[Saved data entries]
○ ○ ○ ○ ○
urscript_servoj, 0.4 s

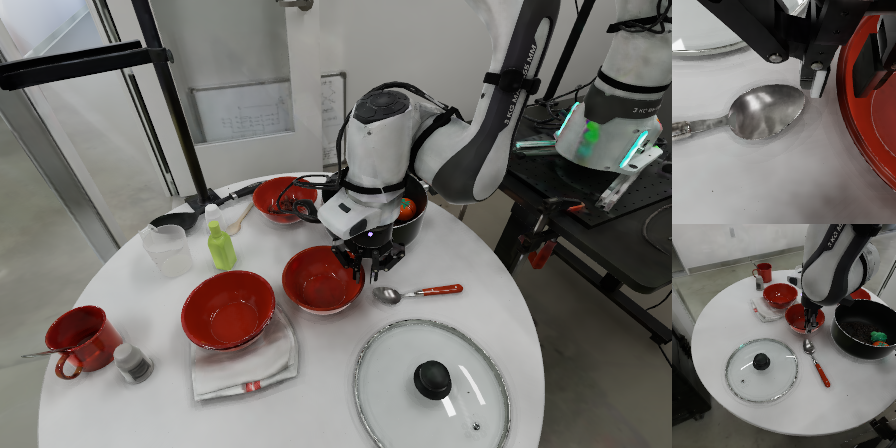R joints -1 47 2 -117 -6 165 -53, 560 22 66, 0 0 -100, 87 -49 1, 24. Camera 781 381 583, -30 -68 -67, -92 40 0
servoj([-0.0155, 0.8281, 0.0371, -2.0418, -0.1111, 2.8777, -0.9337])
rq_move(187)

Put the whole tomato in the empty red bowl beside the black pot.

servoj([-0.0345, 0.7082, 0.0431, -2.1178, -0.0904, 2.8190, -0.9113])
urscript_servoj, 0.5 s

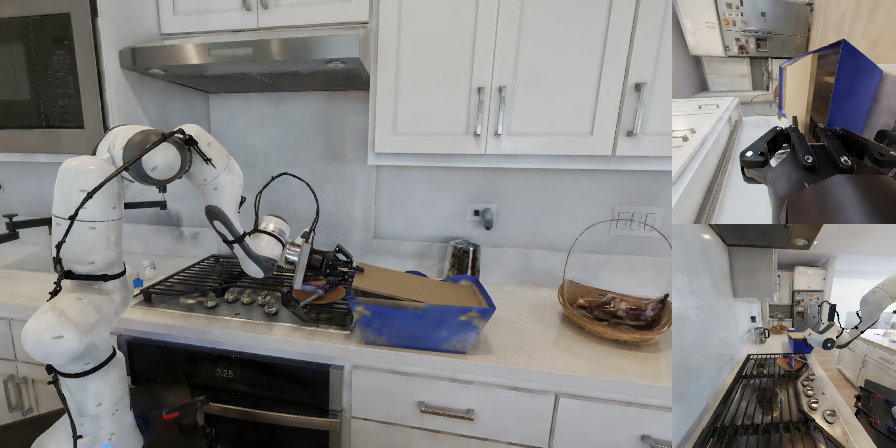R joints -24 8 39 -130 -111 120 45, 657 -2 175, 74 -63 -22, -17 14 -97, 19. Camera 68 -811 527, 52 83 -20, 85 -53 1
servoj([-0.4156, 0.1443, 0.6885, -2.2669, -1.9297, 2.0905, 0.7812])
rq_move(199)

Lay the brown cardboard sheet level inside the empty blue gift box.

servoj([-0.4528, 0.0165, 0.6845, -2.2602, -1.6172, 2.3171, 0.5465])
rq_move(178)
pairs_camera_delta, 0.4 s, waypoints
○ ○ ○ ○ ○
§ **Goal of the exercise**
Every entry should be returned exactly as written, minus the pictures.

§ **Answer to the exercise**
urscript_servoj, 0.4 s

R joints -1 47 2 -117 -6 165 -53, 560 22 66, 0 0 -100, 87 -49 1, 24. Camera 781 381 583, -30 -68 -67, -92 40 0
servoj([-0.0155, 0.8281, 0.0371, -2.0418, -0.1111, 2.8777, -0.9337])
rq_move(187)

Put the whole tomato in the empty red bowl beside the black pot.

servoj([-0.0345, 0.7082, 0.0431, -2.1178, -0.0904, 2.8190, -0.9113])
urscript_servoj, 0.5 s

R joints -24 8 39 -130 -111 120 45, 657 -2 175, 74 -63 -22, -17 14 -97, 19. Camera 68 -811 527, 52 83 -20, 85 -53 1
servoj([-0.4156, 0.1443, 0.6885, -2.2669, -1.9297, 2.0905, 0.7812])
rq_move(199)

Lay the brown cardboard sheet level inside the empty blue gift box.

servoj([-0.4528, 0.0165, 0.6845, -2.2602, -1.6172, 2.3171, 0.5465])
rq_move(178)
pairs_camera_delta, 0.4 s, waypoints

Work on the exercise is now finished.